Thanks Todd for this excellent information. Could I ask, who would mainly be buying these vintage footage clips that you've restored? Would the clips be used in music videos for instance, or documentaries, videos on YouTube about cars? I'm genuinely curious.

Jon, the monthly revenue statements tell half of the story.  But it’s a pretty interesting 50%.  The customers are all names that you know:  CNN, Viacom, Bloomberg, Disney, BBC, you name it.  

I don’t know what their specific projects are, but I do know how they’re using the material.  The revenue statements will reveal whether it’s for a documentary, a web-based video, educational video, commercial film, etc.

Getty charges for its clips based on the size of the audience.  They also charge different rates for editorial usage vs. creative usage.  For instance, Jeep might make a national commercial featuring some of my vintage Jeep footage from the 1970s.  I make $500 or more for each clip included in that commercial.  Yet that same commercial might only sell for a few dollars when used in a CNN news story.  It depends on how the footage is used.  A national commercial or Hollywood film will always make me a ton of money when compared to a news story.

The production companies don’t know me personally.  I’m just one of many contributors to Getty Images.  But I also occasionally license footage privately to documentarians who know me.  For instance, I’m currently working hard to provide a ton of b-roll to the guy who is producing a PBS documentary about the history of American Motors.  He and I will work out a private licensing deal that has nothing to do with Getty.  It will be much more profitable than anything I do with Getty.

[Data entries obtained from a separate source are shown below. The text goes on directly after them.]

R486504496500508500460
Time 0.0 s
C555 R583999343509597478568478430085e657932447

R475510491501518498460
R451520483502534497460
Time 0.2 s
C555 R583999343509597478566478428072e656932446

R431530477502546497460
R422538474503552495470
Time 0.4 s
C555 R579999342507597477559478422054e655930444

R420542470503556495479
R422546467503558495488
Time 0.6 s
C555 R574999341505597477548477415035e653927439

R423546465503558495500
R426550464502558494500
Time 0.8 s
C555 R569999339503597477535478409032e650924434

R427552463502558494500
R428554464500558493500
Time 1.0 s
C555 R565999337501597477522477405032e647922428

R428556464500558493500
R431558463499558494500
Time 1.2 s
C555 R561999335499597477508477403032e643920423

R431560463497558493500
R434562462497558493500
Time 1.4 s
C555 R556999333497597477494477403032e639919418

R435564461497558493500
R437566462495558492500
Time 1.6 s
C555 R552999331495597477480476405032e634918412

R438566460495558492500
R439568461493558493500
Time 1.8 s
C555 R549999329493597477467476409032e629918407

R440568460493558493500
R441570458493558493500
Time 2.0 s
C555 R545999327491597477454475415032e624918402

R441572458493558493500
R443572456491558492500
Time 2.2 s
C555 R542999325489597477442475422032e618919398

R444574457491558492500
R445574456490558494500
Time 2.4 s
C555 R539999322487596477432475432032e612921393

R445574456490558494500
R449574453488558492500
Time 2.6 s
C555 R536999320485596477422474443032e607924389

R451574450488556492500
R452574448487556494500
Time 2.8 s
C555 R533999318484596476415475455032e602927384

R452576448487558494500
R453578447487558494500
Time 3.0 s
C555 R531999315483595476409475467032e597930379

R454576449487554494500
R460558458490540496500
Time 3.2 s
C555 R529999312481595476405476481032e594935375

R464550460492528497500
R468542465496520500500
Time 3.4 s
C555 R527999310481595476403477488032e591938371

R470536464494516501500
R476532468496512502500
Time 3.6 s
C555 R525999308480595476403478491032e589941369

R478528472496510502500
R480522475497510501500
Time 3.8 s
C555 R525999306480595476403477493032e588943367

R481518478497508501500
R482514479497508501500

One more tangent:  yes, I specialize in automotive footage, but the films I acquire often include lots of shots that have nothing to do with cars.  For instance, in a 1938 Hudson (defunct auto brand) film, there’s a montage of people tuning radios.  I uploaded this random clip to Getty, and omigod, it’s been a steady seller since the beginning.  Has nothing to do with cars, but producers license it over and over and over.  Sometimes it makes $3 a month and sometimes $50.  But it sells month after month.  These are the kinds of clips you cherish.

Vintage public domain films are where the stock footage money is.  Go with what customers want.  Not with what you want them to want.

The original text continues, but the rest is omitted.